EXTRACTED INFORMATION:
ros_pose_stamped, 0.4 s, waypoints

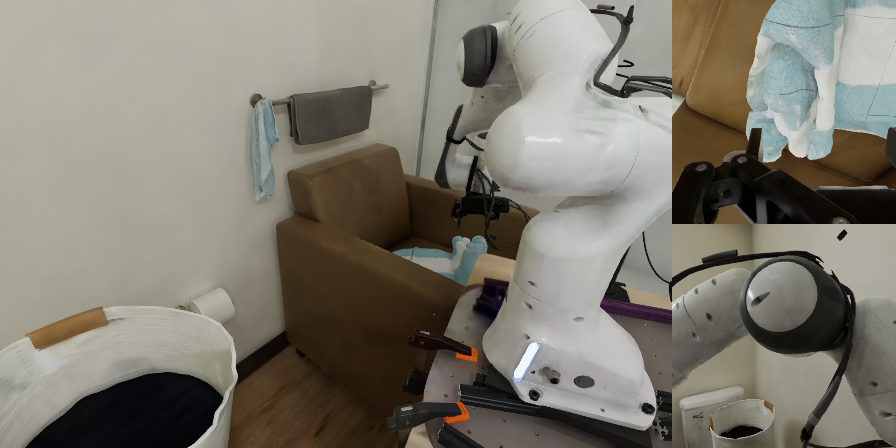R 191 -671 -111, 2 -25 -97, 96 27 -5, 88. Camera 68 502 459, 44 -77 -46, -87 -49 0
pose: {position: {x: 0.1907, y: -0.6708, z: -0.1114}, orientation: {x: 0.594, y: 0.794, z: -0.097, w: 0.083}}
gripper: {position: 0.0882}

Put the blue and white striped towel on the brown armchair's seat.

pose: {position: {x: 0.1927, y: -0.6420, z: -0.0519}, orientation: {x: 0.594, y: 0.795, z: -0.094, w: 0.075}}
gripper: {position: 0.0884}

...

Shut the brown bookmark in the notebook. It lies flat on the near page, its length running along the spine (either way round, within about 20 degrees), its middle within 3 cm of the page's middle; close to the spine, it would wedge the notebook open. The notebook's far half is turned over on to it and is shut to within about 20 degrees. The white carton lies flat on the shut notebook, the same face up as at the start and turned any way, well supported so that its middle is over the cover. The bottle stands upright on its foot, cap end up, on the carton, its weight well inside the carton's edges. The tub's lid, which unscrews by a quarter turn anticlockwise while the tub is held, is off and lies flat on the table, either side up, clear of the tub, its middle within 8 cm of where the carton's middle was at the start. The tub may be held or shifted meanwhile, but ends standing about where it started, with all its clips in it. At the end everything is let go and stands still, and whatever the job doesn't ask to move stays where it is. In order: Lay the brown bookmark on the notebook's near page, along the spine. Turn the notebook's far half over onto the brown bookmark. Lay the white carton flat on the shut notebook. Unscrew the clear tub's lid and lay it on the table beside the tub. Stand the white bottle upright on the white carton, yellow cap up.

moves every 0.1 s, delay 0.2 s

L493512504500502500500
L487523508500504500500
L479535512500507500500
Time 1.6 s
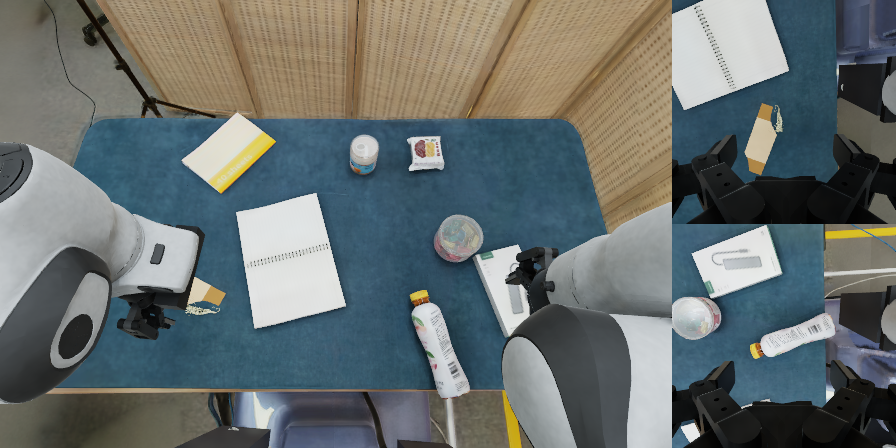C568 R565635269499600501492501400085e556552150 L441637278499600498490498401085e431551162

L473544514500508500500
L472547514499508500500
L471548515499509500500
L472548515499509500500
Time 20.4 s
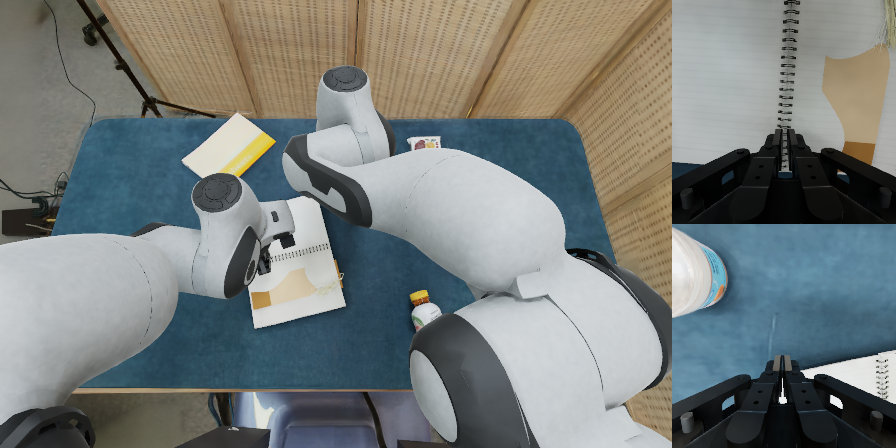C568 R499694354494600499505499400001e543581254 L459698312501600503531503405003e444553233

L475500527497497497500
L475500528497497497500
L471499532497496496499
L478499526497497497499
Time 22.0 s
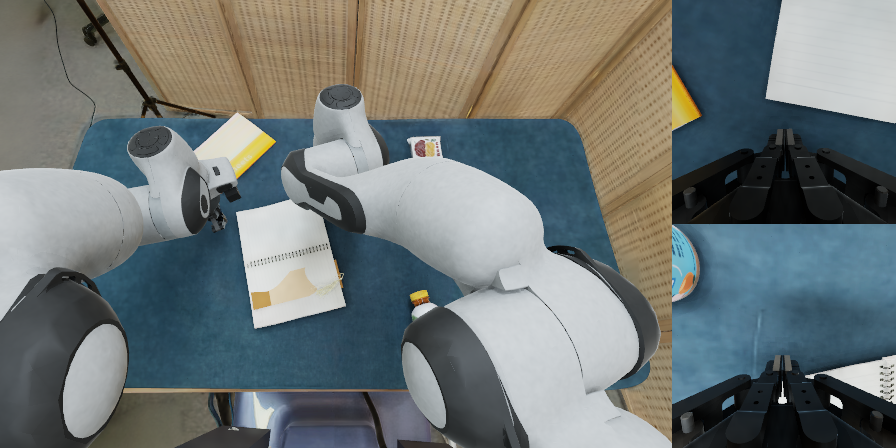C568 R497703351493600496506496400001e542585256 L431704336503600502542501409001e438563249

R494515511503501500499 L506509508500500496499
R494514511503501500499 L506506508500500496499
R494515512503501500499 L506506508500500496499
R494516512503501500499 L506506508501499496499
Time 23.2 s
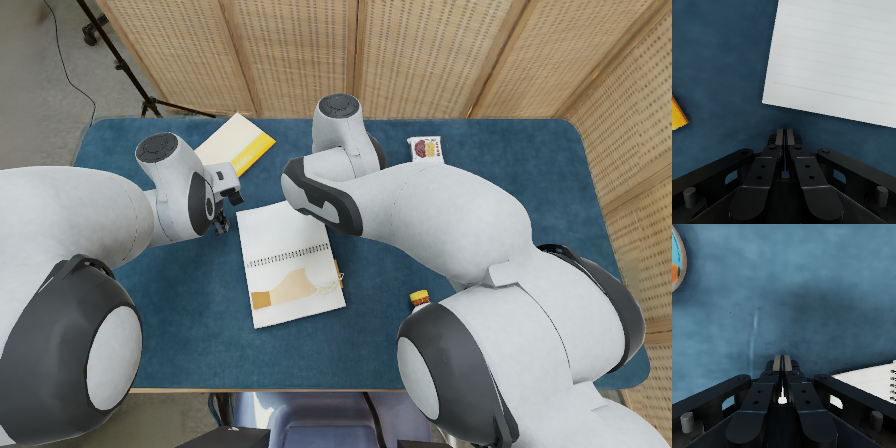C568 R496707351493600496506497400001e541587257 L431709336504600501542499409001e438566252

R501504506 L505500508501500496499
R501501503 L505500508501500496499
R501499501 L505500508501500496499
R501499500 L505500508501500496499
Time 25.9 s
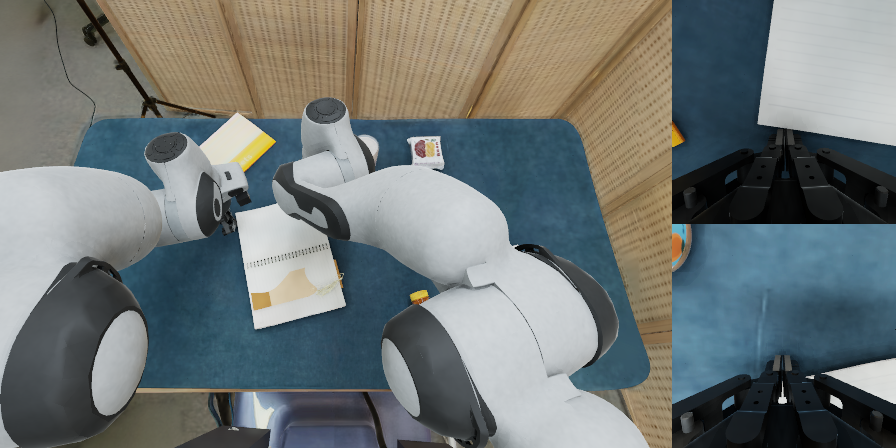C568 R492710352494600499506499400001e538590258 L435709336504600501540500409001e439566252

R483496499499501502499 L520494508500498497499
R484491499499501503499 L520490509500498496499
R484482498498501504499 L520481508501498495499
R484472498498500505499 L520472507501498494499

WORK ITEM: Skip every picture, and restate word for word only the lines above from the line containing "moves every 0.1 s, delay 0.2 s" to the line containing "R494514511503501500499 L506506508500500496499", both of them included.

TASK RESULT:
moves every 0.1 s, delay 0.2 s

L493512504500502500500
L487523508500504500500
L479535512500507500500
Time 1.6 s
C568 R565635269499600501492501400085e556552150 L441637278499600498490498401085e431551162

L473544514500508500500
L472547514499508500500
L471548515499509500500
L472548515499509500500
Time 20.4 s
C568 R499694354494600499505499400001e543581254 L459698312501600503531503405003e444553233

L475500527497497497500
L475500528497497497500
L471499532497496496499
L478499526497497497499
Time 22.0 s
C568 R497703351493600496506496400001e542585256 L431704336503600502542501409001e438563249

R494515511503501500499 L506509508500500496499
R494514511503501500499 L506506508500500496499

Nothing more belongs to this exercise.